How do you work out this Quadratic:: (x+3)(x-4)=18?

x² - x - 12 = 18
x² - x - 30 = 0
( x - 6 ) ( x + 5 ) = 0
x = 6 , x = - 5

(x + 3)(x - 4) = 18
x^2 + 3x - 4x - 12 = 18
x^2 - x - 12 - 18 = 0
x^2 - x - 30 = 0
(x - 6)(x + 5) = 0

x - 6 = 0
x = 6

x + 5 = 0
x = -5

∴ x = 6 , -5

(x+3)(x-4)=18
x^2+3x-4x-12=18
x^2-x-30=0
(x-6)(x+5)=0
x=6 or x=-5

hope that helped

you did ask how.

multiply out the left side. Move the 18 to the left and set equation =0. Combine terms.
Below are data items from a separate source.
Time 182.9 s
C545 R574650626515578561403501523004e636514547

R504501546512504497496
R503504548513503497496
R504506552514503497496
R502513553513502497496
Use quadratic equation to solve.

First, multiply back to polynomial form:

x^2 -x -12 = 18

Then, subtract both sides by 18, so that you leave zero on the right side of the equal sign:

x^2 - x -30 = 0

Now, factor once again (reverse foil):

(x + 5)(x - 6) = 0

To satisfy :

x = -5 or x = 6

Plug back in to original equation to see if this solution set works!

You first multiply 4 and 3 which equals 12. Then you subtract it from 18 which makes 6. Then you so you are six short. Then you put these numbers in:
(3+3)(7-4)=18 and that is the answer.